Dear Manuel and Stam, thank you for your answers. Yes quantum effect cannot be derived from classical equations, nonetheless there is known correspondence at least on theory between the two. For instance, Ward and Volkmer show how Schrodinger equation can be derived from classical wave equation (see http://arxiv.org/pdf/physics/0610121.pdf). Of course there is missing planck constant in classical wave equation. Furthermore, others are able to find connection between Schrodinger equation and Newton law ( such as Edward Nelson). But i am not sure if there is nonlocality in classical wave equation.

Stam -- Please enlighten this non-expert in quantum theory: Is there no inverse canonical transformation to take quantum theory in phase space into space-time?

Dear Victor,

You ask on quantum non local correspondence with Maxell equations and these are at least two very different aspects.

Classical Electrodynamics is a local theory if we think that it cannot take into account the topological terms due to have the Maxwells equations written as local fields. In fact they are obtained from an action which only use the Lorentz scalar invariant associated to the fields and it forgets the pseudoscalar invariant E.B which is the one that could give topological non local information.

On the other hand Classical Electrodynamics can be quantized as it was done in QED quite sucessfully. And the introduction of topology in Electrodynamics is made through the Chern numbers (or other topological number) associted to the fields and in fact to invariants as the Lorentz invariant that was mentioned previously. Mathematically the best form to glue the local and local properties of Electrodynamics is to represent it in a principal fiber bundle with the characteristic classes associated.

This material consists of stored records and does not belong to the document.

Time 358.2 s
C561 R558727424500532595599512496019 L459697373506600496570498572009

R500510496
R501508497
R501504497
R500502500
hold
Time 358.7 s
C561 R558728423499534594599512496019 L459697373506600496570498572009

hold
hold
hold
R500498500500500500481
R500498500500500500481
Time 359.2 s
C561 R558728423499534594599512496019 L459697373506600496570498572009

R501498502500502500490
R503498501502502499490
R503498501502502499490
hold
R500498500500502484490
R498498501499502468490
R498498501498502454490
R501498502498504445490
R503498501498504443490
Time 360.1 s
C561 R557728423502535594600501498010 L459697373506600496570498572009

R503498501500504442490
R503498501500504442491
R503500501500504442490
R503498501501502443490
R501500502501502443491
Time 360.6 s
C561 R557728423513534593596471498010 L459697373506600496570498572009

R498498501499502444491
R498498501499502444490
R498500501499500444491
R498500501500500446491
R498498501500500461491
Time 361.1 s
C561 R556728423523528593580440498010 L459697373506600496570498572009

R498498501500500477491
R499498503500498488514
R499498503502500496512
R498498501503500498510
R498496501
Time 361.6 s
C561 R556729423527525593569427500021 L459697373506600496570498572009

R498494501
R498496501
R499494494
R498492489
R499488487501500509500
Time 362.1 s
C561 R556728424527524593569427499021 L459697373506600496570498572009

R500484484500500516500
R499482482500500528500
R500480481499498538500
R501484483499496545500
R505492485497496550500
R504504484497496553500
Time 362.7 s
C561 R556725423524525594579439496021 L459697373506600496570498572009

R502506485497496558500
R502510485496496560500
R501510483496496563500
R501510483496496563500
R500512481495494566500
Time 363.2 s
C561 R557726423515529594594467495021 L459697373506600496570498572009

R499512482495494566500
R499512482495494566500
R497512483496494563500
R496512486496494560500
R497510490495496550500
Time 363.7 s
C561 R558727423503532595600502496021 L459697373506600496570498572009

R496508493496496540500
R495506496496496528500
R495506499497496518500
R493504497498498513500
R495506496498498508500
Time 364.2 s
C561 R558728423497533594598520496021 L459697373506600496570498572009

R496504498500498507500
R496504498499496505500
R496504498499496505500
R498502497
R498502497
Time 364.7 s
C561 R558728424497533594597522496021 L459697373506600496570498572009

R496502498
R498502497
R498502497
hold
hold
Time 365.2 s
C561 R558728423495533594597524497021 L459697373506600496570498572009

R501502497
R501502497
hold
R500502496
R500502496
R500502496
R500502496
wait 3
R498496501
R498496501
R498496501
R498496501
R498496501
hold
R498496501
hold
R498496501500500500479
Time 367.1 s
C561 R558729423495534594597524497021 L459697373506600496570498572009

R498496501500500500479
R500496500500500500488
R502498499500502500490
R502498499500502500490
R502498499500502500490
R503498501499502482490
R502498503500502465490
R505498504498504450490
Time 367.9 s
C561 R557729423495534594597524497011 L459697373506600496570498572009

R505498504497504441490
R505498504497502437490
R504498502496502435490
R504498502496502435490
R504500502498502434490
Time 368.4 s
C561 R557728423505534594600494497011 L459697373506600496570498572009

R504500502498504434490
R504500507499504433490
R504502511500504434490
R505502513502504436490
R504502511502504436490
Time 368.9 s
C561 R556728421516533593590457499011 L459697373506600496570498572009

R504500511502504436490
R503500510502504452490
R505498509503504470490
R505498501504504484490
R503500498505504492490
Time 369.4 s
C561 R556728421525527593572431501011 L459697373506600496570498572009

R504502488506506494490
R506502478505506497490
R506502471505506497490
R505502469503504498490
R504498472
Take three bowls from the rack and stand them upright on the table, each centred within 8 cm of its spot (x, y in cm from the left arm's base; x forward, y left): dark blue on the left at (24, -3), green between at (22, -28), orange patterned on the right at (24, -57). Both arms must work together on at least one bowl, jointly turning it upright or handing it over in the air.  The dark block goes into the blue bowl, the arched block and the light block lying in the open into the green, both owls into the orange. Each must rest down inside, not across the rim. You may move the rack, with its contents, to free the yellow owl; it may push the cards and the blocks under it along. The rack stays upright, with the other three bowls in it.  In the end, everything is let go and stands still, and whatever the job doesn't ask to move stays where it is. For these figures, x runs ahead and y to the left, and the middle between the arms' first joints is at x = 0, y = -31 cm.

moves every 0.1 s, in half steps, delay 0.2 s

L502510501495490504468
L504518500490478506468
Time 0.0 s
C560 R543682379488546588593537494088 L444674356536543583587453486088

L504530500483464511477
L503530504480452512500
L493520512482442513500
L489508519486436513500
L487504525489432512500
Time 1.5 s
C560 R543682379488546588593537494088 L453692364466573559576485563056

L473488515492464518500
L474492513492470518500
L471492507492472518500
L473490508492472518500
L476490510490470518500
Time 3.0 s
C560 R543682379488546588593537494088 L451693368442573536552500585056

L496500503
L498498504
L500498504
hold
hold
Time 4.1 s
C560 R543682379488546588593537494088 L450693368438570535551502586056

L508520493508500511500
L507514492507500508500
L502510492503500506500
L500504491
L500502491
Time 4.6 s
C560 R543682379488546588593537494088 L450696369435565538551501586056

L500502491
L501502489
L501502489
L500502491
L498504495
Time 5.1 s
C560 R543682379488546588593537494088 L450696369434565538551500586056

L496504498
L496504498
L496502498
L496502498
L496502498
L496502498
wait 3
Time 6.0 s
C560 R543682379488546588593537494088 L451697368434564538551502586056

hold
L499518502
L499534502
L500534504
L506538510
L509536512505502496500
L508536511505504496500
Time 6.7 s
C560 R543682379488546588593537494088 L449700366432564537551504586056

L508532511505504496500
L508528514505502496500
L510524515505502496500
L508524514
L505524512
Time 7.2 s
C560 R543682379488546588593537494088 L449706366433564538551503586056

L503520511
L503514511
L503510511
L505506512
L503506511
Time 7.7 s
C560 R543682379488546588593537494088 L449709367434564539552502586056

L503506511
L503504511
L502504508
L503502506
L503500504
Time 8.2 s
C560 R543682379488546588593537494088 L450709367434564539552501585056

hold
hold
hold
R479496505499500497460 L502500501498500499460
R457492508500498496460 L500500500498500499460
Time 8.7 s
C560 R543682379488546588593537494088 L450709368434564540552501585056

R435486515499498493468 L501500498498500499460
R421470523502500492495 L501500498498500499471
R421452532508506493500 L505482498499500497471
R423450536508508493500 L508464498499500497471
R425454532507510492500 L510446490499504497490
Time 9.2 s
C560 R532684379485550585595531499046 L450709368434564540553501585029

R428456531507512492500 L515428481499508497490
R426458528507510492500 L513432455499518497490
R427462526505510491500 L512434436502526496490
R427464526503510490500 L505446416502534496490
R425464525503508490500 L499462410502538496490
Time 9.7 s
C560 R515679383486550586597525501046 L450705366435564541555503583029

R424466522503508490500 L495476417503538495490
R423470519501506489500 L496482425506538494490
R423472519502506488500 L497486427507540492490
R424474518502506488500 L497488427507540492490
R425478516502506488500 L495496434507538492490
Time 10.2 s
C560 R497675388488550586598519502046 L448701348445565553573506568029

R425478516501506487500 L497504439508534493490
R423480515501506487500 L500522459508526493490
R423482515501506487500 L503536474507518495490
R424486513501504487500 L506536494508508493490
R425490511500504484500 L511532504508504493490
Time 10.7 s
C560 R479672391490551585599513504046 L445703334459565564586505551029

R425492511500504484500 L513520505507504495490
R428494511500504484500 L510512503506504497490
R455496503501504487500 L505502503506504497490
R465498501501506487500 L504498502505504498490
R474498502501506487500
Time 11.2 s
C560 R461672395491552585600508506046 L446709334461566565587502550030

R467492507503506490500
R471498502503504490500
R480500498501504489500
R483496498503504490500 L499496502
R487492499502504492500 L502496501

Finally there is not a unique correspondence between a local theory and a global or non local one: they depend strongly on the boundary conditions of the functional space of their solutions. This is one of the great problems for trying to quantize the Einstein's gravity. I attach you one paper which shows it.

There does exist a transform from phase space to space-time, the Wigner transform. Of course it's not covariant since quantum mechanics is non-relativistic, but that's beside the point. This is an operator-valued transform in one-particle quantum mechanics and doesn't have anything to do with Maxwell's equations, however.

By definition, quantum effects are functions of Planck's constant. Schrödinger's equation describes quantum effects, *because* it contains Planck's constant. The quantity of interest, the wave function is a function on phase space, NOT space-time, whatever people may claim. To pass from phase space to space-time one either uses the Wigner transform of the wave function or the path integral formalism-Feynman's paper of 1948 in Rev. Mod. Phys. is the reference on the subject.

In the path integral formalism, Planck's constant enters in the phase factor, that weighs each path.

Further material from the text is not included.